Je ne résiste pas, pour :
c’est dimanche divaguons donc,
à vous faire partager un extrait savoureux d’un polar écrit par Chester Himes, « Mamie Mason », que je suis en train de relire et que je redécouvre avec grand plaisir.
Chester Himes, auteur noir américain, la verve désopilante, le style enlevé, un auteur à avoir dans sa bibliothèque. Adamante
On peut citer l’incident provoqué à Harlem par la rencontre nocturne de deux chats. Cela se passait dans une petite rue de la « Vallée », où régnait un silence total (si l’on excepte le bruissement des rats dans les boîtes à ordures), et l’obscurité totale (si l’on excepte la lueur rougeâtre qui filtrait à travers les interstices des volets). Et voilà que, soudain, à l’extrémité sud de la rue, un chat blanc se coula prudemment de la zone d’ombre que projetait une voiture à bras délabrée. Planqué sous une porte cochère, à l’extrémité nord de la rue, un chat noir aperçut le chat blanc et se dit : « Je vais le dérouiller, moi, ce matou blanc, pour lui faire passer l’envie de se baguenauder à Harlem ».
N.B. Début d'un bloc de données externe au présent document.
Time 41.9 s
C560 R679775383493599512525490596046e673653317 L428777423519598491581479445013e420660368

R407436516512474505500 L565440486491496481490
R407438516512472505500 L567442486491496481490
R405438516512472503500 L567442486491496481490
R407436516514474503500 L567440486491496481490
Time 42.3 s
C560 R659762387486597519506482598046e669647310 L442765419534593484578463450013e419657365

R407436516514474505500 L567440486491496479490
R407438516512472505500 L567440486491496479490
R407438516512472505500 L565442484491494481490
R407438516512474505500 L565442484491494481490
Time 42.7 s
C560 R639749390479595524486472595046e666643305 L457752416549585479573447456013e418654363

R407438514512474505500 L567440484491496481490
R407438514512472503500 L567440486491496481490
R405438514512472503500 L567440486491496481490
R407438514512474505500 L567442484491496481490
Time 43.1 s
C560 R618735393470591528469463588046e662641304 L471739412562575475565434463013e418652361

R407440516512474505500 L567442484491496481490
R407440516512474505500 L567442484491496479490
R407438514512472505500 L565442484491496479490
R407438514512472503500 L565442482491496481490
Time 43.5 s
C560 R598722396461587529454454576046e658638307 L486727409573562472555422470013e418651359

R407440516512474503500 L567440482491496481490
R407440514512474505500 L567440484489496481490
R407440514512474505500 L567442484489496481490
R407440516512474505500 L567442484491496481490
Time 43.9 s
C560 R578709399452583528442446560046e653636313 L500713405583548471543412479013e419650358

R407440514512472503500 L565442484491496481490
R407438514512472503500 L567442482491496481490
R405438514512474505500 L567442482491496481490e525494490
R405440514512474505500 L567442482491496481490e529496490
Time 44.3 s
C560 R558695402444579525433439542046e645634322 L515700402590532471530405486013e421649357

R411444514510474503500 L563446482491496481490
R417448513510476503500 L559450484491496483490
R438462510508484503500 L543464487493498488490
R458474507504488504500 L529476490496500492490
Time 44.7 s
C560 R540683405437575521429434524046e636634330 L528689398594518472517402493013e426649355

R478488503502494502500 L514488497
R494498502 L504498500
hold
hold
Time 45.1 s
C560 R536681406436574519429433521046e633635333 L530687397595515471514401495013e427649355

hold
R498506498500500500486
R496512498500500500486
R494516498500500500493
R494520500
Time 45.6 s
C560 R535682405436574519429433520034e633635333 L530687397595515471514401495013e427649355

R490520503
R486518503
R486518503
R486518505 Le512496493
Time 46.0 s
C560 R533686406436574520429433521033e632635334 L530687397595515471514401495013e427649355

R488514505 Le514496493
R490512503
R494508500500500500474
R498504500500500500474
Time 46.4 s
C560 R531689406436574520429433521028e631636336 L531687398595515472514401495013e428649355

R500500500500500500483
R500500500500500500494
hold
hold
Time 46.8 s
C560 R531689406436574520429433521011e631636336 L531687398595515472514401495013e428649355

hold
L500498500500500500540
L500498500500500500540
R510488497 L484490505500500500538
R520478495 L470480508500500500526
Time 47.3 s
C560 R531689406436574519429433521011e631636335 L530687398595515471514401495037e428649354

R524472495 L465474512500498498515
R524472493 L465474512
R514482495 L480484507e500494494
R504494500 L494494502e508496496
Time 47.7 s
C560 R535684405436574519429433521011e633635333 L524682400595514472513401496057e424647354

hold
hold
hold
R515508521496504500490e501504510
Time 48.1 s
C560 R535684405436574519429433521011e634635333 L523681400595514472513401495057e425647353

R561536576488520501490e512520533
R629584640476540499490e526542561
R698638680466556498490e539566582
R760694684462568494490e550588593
Le chat blanc, ayant inspecté la rue est-ouest et sud-nord, obliqua vers le coin nord de la ruelle. Quand il eut atteint le milieu de la chaussée, le chat noir s’avança vers lui, titubant pour imiter l’ivrogne et, délibérément, le bouscula.
-Vous pouvez pas faire attention ? fit-il avec mauvaise humeur.
Le chat blanc s’était rendu compte tout de suite que le chat noir cherchait des histoires. Aussi dit-il d’un ton contrit : « Je vous demande bien pardon… » et tenta de passer outre.
Mais le chat noir ne voulut rien savoir.
-Qu’est-ce que tu cherches ? Il te faut la rue pour toi tout seul ? Elle m’appartient autant qu’à toi, c’te rue !
-Désolé, je ne vous avais pas vu… s’excusa encore le chat blanc.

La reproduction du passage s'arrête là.